I’d be playing straight for the press and surely by then she would have found her tethered wife and her happily-ever-after that had nothing to do with me.

“I—I didn’t ask for that,” I said, “and I didn’t know. I feel like an idiot.”

“Don’t,” Rebecca said. “I didn’t know either, Gardner.”

“I have to go,” I said. “Sorry, I need to try to fix this.”

“Tess,” Stephanie said. She wasn’t smooth like Rebecca but her voice still commanded attention.

“There’s still so much up in the air right now.

Maybe we just go have a good rehearsal, get ready to get into tech tomorrow, prove that this is the right team for the show, and—just, fuck Geoffrey Gordan.

And fuck Patrick Miles, who we’ll smile nicely in front of today. ”

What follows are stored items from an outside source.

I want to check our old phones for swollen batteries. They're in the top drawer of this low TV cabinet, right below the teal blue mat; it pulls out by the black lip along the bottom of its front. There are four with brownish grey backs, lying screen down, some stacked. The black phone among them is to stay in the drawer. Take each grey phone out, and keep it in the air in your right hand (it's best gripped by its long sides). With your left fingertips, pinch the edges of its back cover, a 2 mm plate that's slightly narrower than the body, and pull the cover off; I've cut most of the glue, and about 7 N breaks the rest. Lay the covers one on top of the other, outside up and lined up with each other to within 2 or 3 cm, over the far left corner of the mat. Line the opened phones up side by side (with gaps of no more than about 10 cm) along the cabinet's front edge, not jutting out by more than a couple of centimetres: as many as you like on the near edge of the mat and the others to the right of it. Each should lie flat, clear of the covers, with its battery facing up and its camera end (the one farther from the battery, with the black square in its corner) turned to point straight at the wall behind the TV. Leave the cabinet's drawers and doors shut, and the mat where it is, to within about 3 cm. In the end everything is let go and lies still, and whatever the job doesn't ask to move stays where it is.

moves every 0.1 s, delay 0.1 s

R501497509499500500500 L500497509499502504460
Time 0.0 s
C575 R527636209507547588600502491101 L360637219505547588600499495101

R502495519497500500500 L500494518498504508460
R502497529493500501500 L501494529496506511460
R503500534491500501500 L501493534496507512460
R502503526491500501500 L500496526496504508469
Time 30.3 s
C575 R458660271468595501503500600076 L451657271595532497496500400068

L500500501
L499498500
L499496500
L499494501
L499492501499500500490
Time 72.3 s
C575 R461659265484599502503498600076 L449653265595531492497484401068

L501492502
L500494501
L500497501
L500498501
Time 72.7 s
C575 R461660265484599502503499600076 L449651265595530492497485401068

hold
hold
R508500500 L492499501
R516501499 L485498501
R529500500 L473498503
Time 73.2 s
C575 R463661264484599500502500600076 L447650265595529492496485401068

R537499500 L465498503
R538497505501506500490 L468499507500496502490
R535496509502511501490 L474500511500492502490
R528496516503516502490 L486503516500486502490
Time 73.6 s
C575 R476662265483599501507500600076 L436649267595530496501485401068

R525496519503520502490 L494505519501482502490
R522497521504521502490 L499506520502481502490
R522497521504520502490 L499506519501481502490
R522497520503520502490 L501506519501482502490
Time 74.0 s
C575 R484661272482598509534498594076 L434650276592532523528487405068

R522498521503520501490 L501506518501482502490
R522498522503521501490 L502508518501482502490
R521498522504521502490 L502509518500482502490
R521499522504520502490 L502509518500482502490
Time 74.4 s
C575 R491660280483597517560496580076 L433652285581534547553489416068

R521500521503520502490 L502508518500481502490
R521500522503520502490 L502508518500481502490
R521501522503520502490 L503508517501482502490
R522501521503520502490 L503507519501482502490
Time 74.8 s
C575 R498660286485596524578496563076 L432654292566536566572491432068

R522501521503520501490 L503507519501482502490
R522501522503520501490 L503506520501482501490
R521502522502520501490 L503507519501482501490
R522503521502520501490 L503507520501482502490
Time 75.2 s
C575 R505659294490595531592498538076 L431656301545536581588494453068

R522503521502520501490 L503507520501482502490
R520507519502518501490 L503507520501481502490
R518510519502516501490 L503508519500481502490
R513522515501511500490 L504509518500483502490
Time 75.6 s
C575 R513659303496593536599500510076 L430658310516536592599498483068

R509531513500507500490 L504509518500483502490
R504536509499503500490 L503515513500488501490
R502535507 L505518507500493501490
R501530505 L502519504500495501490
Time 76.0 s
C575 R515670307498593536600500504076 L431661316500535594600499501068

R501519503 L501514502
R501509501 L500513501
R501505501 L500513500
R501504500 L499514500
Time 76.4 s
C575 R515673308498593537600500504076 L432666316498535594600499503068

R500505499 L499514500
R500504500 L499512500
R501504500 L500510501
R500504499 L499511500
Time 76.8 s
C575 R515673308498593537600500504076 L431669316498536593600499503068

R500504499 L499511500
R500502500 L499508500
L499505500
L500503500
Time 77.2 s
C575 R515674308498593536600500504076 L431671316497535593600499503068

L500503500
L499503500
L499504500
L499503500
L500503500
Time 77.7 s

I agreed to that but dialed Joyce on the way in anyway.

It was exactly as Stephanie had said; no one wanted the possibility of me in New York for four to seven months given all the potential money to be made from potential movies.

And right now, with Vindicators 4 a done deal, I absolutely couldn’t commit.

Which meant that I could hate Geoffrey Gordan all I wanted, but I had no negotiation power; even if Broadway was in the cards for Hometown, it wasn’t for me.

Rebecca came over after rehearsal that evening, and I cooked the meal I’d planned before this had felt like a wake for the future of Hometown.

A New York transfer had never been a given for me, but I’d hoped for it.

Was there anything that would feel like more of a dream achieved than to perform on Broadway?

It was a good fantasy, but the whole time it had only been that.